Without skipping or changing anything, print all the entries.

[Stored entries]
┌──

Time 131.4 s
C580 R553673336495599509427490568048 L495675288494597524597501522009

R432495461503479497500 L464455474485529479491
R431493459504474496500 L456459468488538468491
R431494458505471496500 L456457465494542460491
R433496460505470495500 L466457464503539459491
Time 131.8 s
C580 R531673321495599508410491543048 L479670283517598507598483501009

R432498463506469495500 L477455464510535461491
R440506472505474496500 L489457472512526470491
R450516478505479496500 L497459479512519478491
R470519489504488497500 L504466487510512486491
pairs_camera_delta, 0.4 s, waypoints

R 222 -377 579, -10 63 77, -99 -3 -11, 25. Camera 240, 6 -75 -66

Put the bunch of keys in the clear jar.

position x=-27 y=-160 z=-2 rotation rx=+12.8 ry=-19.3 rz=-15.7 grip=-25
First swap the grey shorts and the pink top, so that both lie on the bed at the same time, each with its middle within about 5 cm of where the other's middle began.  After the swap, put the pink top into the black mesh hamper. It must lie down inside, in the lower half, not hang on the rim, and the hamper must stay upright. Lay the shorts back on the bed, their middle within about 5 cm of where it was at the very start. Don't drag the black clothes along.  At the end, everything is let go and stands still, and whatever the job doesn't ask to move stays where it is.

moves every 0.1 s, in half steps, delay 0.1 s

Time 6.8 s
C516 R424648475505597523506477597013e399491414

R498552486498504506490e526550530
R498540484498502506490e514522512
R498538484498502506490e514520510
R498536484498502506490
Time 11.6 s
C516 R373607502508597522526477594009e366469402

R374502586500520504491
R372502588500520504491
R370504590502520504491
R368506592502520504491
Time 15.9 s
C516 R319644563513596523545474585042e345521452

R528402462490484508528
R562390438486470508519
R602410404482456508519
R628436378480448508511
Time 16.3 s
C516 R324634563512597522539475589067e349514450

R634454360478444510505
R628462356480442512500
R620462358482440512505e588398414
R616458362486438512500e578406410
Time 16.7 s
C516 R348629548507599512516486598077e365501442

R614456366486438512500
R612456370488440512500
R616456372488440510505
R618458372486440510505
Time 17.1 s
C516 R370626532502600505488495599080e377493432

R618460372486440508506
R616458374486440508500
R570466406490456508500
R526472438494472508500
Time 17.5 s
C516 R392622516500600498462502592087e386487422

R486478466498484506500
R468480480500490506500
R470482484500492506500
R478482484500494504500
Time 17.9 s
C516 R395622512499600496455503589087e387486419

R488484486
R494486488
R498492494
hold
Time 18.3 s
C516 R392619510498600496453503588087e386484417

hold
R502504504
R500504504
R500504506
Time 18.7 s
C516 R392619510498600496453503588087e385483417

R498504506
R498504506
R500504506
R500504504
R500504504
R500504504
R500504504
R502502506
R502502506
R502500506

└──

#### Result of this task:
Time 131.4 s
C580 R553673336495599509427490568048 L495675288494597524597501522009

R432495461503479497500 L464455474485529479491
R431493459504474496500 L456459468488538468491
R431494458505471496500 L456457465494542460491
R433496460505470495500 L466457464503539459491
Time 131.8 s
C580 R531673321495599508410491543048 L479670283517598507598483501009

R432498463506469495500 L477455464510535461491
R440506472505474496500 L489457472512526470491
R450516478505479496500 L497459479512519478491
R470519489504488497500 L504466487510512486491
pairs_camera_delta, 0.4 s, waypoints

R 222 -377 579, -10 63 77, -99 -3 -11, 25. Camera 240, 6 -75 -66

Put the bunch of keys in the clear jar.

position x=-27 y=-160 z=-2 rotation rx=+12.8 ry=-19.3 rz=-15.7 grip=-25
First swap the grey shorts and the pink top, so that both lie on the bed at the same time, each with its middle within about 5 cm of where the other's middle began.  After the swap, put the pink top into the black mesh hamper. It must lie down inside, in the lower half, not hang on the rim, and the hamper must stay upright. Lay the shorts back on the bed, their middle within about 5 cm of where it was at the very start. Don't drag the black clothes along.  At the end, everything is let go and stands still, and whatever the job doesn't ask to move stays where it is.

moves every 0.1 s, in half steps, delay 0.1 s

Time 6.8 s
C516 R424648475505597523506477597013e399491414

R498552486498504506490e526550530
R498540484498502506490e514522512
R498538484498502506490e514520510
R498536484498502506490
Time 11.6 s
C516 R373607502508597522526477594009e366469402

R374502586500520504491
R372502588500520504491
R370504590502520504491
R368506592502520504491
Time 15.9 s
C516 R319644563513596523545474585042e345521452

R528402462490484508528
R562390438486470508519
R602410404482456508519
R628436378480448508511
Time 16.3 s
C516 R324634563512597522539475589067e349514450

R634454360478444510505
R628462356480442512500
R620462358482440512505e588398414
R616458362486438512500e578406410
Time 16.7 s
C516 R348629548507599512516486598077e365501442

R614456366486438512500
R612456370488440512500
R616456372488440510505
R618458372486440510505
Time 17.1 s
C516 R370626532502600505488495599080e377493432

R618460372486440508506
R616458374486440508500
R570466406490456508500
R526472438494472508500
Time 17.5 s
C516 R392622516500600498462502592087e386487422

R486478466498484506500
R468480480500490506500
R470482484500492506500
R478482484500494504500
Time 17.9 s
C516 R395622512499600496455503589087e387486419

R488484486
R494486488
R498492494
hold
Time 18.3 s
C516 R392619510498600496453503588087e386484417

hold
R502504504
R500504504
R500504506
Time 18.7 s
C516 R392619510498600496453503588087e385483417

R498504506
R498504506
R500504506
R500504504
R500504504
R500504504
R500504504
R502502506
R502502506
R502500506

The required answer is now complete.